Kopf is designed to work "out of the box" for the majority of cases, i.e. of typically small resources — without any special configuration or external dependencies.

For this, it uses annotations to store its per-object state. However, if Kubernetes prohibits storing big values, Kopf can do nothing here. I am open to suggestions though.

What an operator developer can do, is to configure their own state storage (2 storages of 2 types, actually), as documented here:

It can be e.g. a MySQL/Postgres/any other AWS RDS database, or even a filesystem (if the volume is persisted and shared across multiple instanced of Kopf or on restarts). All of this requires some extra configuration to start an operator and therefore is not the default "out of the box" setup.

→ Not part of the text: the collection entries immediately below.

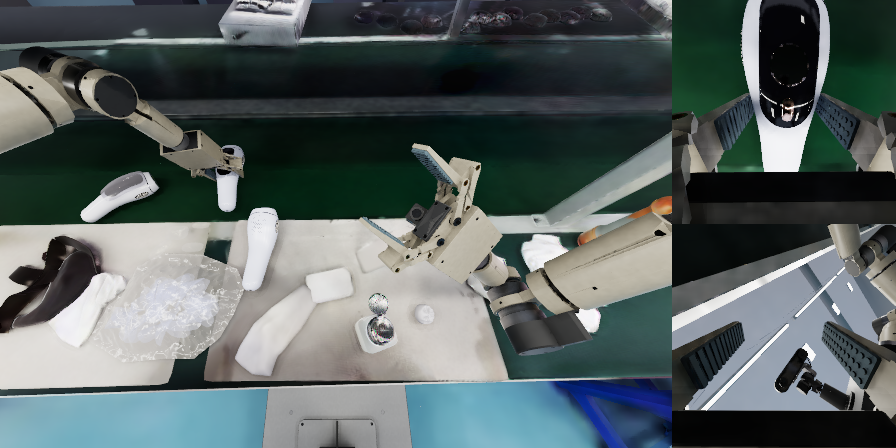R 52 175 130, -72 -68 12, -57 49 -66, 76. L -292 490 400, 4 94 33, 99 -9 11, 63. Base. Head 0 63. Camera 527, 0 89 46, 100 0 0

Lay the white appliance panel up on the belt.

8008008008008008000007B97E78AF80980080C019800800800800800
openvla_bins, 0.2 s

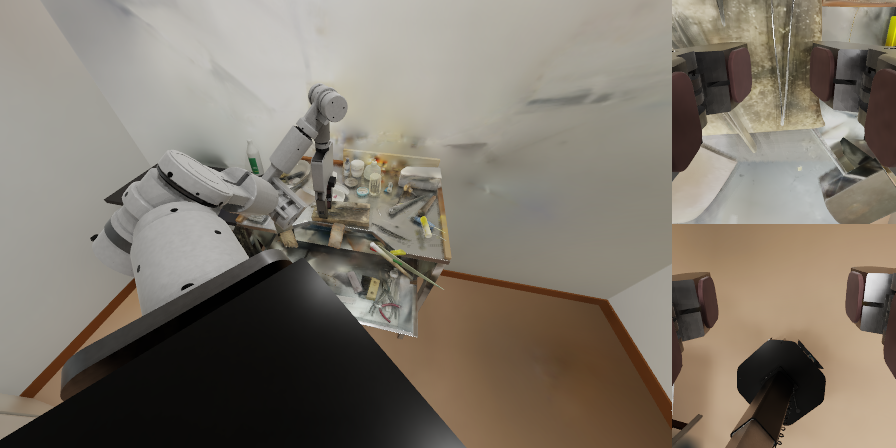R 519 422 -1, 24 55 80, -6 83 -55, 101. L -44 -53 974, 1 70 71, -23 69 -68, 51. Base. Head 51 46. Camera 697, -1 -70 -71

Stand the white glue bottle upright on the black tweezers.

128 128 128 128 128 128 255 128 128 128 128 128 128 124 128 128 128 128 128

There is also the Kopf-provided storage to store the state in the status field — but since a few years ago, it requires that the CRD schema explicitly declares those fields as allowed to store any arbitrary value with x-kubernetes-preserve-unknown-fields: true. So it is not the default either (but it was back then). See the blue note section in the link above.